Daarnaast werd [gedaagde] veroordeeld in de proceskosten aan de zijde van ING, die in totaal op € 2.168,31 werden begroot. De rechtbank verklaarde het vonnis uitvoerbaar bij voorraad en wees het meer of anders gevorderde af. Dit vonnis is gewezen door mr. B.R.M. de Bruijn en openbaar uitgesproken op 25 april 2012.

Uitspraak

vonnis
RECHTBANK MAASTRICHT
Sector civiel recht
zaaknummer / rolnummer: 161186 / HA ZA 11-427
Vonnis van 25 april 2012
in de zaak van
de besloten vennootschap met beperkte aansprakelijkheid
ING CAR LEASE NEDERLAND B.V.,
gevestigd te 's-Hertogenbosch,
eiseres,
advocaat mr. H.A.J. Stollenwerck te Maastricht,
tegen
[gedaagde],
wonende te [woonplaats],
gedaagde,
advocaat mr. M.H.J.M. Stassen te Valkenburg a/d Geul.
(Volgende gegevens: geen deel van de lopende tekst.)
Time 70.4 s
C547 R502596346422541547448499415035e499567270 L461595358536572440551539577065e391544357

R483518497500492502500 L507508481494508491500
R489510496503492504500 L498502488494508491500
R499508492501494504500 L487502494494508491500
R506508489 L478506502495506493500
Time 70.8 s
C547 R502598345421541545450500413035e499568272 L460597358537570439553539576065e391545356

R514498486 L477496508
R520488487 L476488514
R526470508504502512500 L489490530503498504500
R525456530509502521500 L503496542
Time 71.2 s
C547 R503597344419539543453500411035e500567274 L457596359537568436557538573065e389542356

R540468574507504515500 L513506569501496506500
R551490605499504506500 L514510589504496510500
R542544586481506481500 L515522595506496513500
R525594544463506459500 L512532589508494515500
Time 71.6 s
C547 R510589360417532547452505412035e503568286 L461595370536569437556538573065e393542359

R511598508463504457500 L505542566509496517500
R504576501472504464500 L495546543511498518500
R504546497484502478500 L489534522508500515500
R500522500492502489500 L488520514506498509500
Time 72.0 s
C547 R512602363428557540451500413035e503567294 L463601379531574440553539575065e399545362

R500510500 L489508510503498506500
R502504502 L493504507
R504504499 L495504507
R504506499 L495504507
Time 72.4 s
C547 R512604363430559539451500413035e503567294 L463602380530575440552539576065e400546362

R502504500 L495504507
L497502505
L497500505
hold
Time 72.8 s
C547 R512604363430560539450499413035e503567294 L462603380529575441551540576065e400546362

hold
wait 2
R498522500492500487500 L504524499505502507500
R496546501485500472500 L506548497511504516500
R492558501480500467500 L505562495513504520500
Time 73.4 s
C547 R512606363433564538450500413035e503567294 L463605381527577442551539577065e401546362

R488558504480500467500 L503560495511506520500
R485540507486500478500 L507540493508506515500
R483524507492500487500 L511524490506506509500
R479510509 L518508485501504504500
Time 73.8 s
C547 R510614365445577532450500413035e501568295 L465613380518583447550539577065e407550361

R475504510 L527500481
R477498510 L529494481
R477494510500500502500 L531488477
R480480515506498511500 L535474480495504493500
Partijen zullen hierna ING en [gedaagde] genoemd worden.
1. De procedure
1.1.
Het verloop van de procedure blijkt uit:
- de dagvaarding,
- de akte van ING van 19 mei 2011,
- de conclusie van antwoord,
- het tussenvonnis van 13 juli 2011,
- het proces-verbaal van comparitie van 26 september 2011.
1.2.
Ten slotte is vonnis nader bepaald op heden.
2. De feiten
2.1.
ING houdt zich bezig met de leasing en verhuur van auto’s. In dat kader is een in oktober 2007 door haar in eigendom verworven auto (merk BMW, type 3210i sedan, chassisnummer WBAVA71060VC22216, kleur Arktis metallic, kenteken 94-XT-XJ) in gebruik gegeven aan Total Identity B.V. Deze auto is op 2 april 2010 gestolen.
2.2.
ING heeft schadebureau ISB 4 Europ, verder: ‘ISB’, ingeschakeld om de gestolen auto op te sporen. Het in dat kader door ISB opgestelde rapport is als productie 7 door ING overgelegd.
2.3.
In oktober 2010 heeft [gedaagde], die een detailhandel in tweedehands auto’s voert, een BMW (3-serie, bouwjaar 2007, kleur grijs, kenteken 16-XV-FL) gekocht. Het kenteken van deze auto stond op dat moment op naam van ene [naam]. [gedaagde] heeft deze auto dezelfde maand voor € 18.000,00 doorverkocht aan de heer [naam].
3. Het geschil
3.1.
ING vordert samengevat - veroordeling van [gedaagde] tot betaling van primair € 26.241,96 en subsidiair € 20.194,36, vermeerderd met rente en proceskosten. Ter onderbouwing van haar vorderingen stelt ING - kort gezegd - het volgende:
De door [gedaagde] in oktober 2010 verhandelde BMW betrof de op 2 april 2010 van ING gestolen auto.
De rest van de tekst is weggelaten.